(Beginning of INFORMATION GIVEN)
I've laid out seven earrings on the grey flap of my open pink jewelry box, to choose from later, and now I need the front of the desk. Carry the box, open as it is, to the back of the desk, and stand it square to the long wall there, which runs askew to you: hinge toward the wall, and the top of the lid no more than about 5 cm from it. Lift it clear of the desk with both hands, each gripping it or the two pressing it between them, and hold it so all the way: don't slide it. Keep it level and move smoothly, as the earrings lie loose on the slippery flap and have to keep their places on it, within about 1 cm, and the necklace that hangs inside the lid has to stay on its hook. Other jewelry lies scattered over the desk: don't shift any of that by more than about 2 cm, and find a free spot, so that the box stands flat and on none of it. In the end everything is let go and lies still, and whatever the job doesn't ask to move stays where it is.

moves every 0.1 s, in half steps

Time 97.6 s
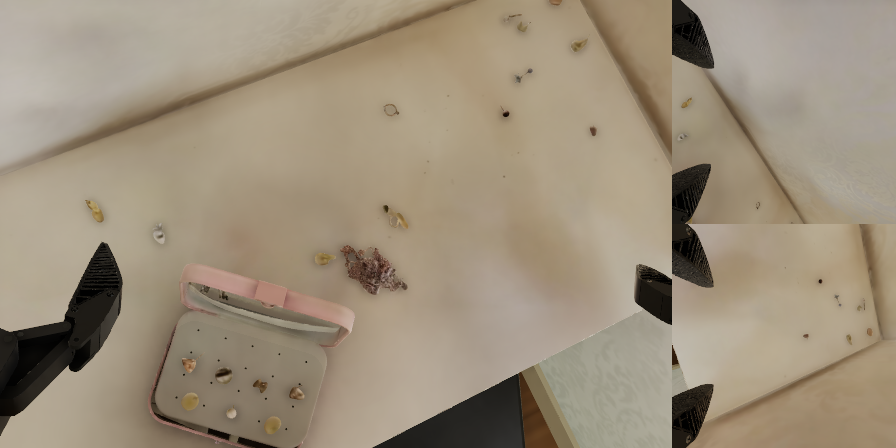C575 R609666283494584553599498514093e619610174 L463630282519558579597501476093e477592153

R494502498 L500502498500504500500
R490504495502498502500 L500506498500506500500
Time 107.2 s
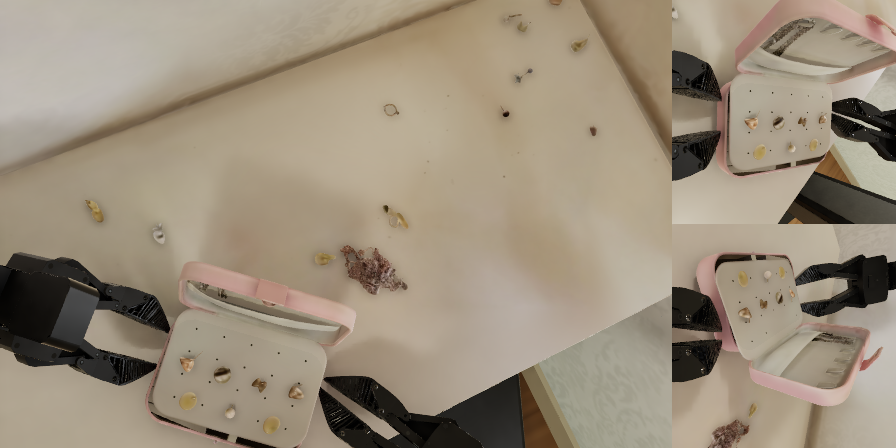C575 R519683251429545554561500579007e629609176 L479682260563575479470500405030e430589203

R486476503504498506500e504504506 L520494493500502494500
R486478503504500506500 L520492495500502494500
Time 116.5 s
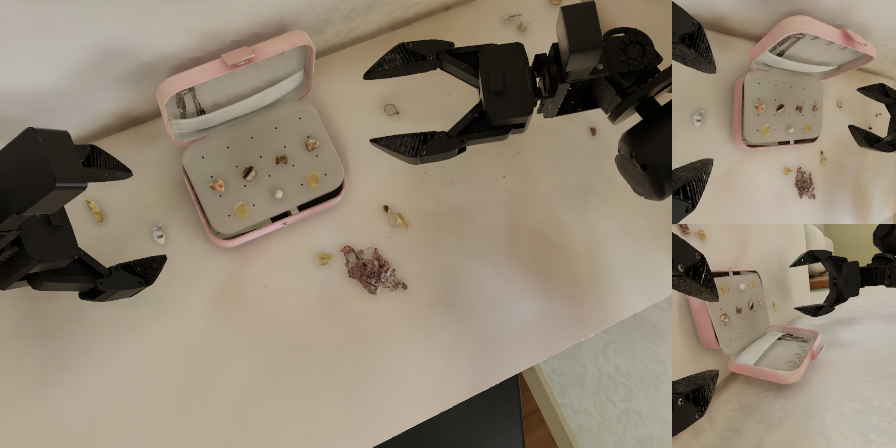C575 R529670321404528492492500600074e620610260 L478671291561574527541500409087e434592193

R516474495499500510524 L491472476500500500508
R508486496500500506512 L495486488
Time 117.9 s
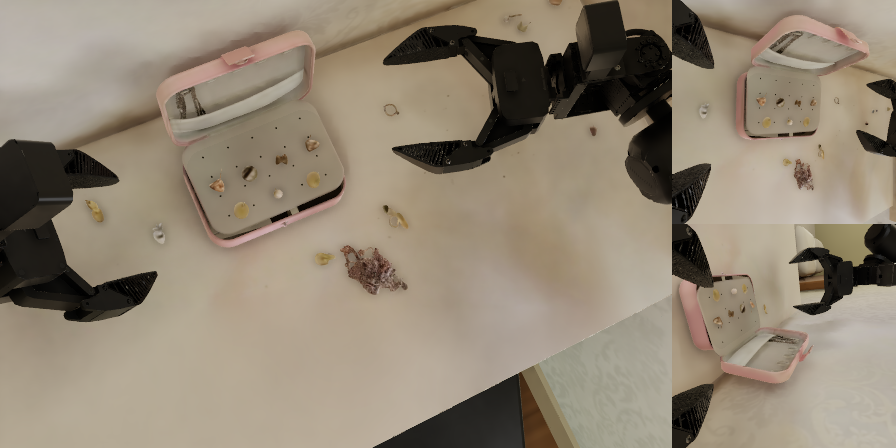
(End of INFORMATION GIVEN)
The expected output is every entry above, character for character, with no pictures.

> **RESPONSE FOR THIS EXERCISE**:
I've laid out seven earrings on the grey flap of my open pink jewelry box, to choose from later, and now I need the front of the desk. Carry the box, open as it is, to the back of the desk, and stand it square to the long wall there, which runs askew to you: hinge toward the wall, and the top of the lid no more than about 5 cm from it. Lift it clear of the desk with both hands, each gripping it or the two pressing it between them, and hold it so all the way: don't slide it. Keep it level and move smoothly, as the earrings lie loose on the slippery flap and have to keep their places on it, within about 1 cm, and the necklace that hangs inside the lid has to stay on its hook. Other jewelry lies scattered over the desk: don't shift any of that by more than about 2 cm, and find a free spot, so that the box stands flat and on none of it. In the end everything is let go and lies still, and whatever the job doesn't ask to move stays where it is.

moves every 0.1 s, in half steps

Time 97.6 s
C575 R609666283494584553599498514093e619610174 L463630282519558579597501476093e477592153

R494502498 L500502498500504500500
R490504495502498502500 L500506498500506500500
Time 107.2 s
C575 R519683251429545554561500579007e629609176 L479682260563575479470500405030e430589203

R486476503504498506500e504504506 L520494493500502494500
R486478503504500506500 L520492495500502494500
Time 116.5 s
C575 R529670321404528492492500600074e620610260 L478671291561574527541500409087e434592193

R516474495499500510524 L491472476500500500508
R508486496500500506512 L495486488
Time 117.9 s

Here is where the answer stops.